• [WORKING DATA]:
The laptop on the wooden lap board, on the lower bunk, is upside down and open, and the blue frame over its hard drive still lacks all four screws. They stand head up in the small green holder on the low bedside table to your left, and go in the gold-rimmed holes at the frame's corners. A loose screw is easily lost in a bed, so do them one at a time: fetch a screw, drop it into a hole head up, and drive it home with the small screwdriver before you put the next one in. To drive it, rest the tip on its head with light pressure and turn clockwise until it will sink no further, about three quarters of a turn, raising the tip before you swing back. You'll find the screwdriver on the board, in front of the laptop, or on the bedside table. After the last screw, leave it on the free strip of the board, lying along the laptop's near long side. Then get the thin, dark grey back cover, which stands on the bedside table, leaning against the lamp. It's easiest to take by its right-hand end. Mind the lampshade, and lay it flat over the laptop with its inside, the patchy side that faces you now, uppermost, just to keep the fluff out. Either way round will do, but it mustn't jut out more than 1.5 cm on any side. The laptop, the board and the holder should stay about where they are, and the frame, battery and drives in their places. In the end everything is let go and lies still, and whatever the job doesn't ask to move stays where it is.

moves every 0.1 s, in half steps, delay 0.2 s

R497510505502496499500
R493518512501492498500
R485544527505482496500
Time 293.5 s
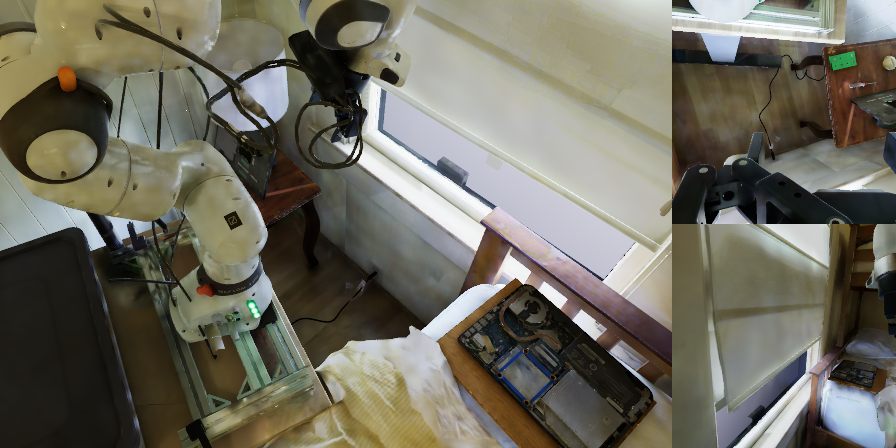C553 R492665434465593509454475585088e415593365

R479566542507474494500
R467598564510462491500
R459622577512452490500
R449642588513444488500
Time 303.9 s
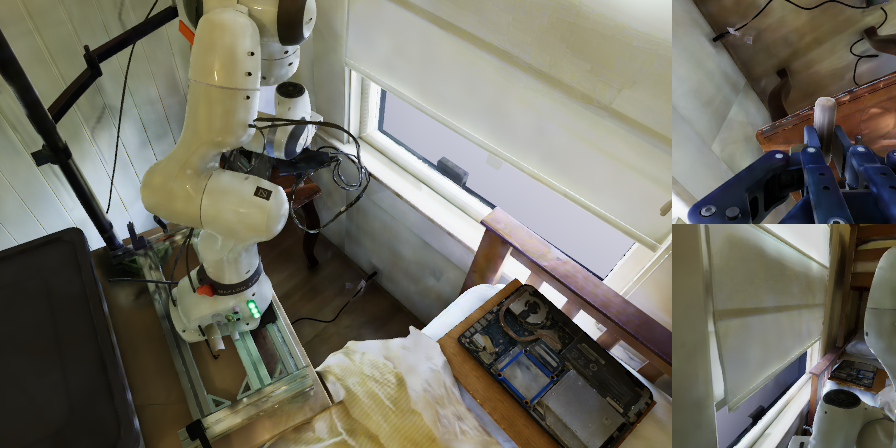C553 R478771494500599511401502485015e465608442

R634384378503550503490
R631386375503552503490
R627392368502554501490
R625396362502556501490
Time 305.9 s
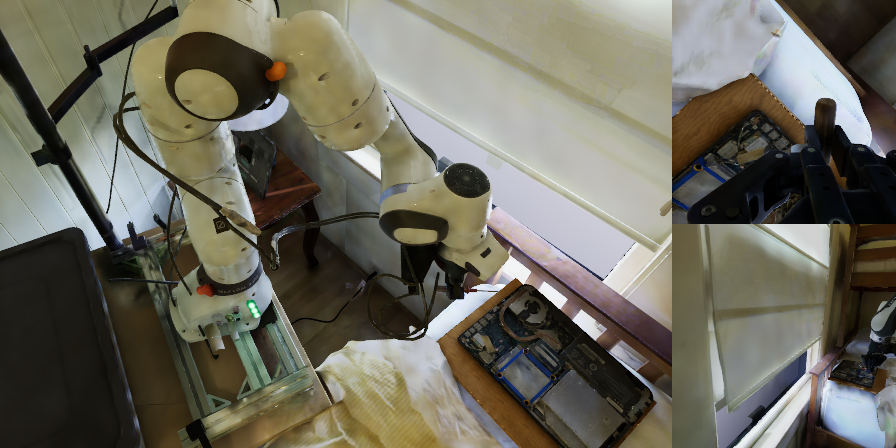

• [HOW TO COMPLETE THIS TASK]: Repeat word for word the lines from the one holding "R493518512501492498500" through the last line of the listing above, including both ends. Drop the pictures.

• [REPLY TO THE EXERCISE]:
R493518512501492498500
R485544527505482496500
Time 293.5 s
C553 R492665434465593509454475585088e415593365

R479566542507474494500
R467598564510462491500
R459622577512452490500
R449642588513444488500
Time 303.9 s
C553 R478771494500599511401502485015e465608442

R634384378503550503490
R631386375503552503490
R627392368502554501490
R625396362502556501490
Time 305.9 s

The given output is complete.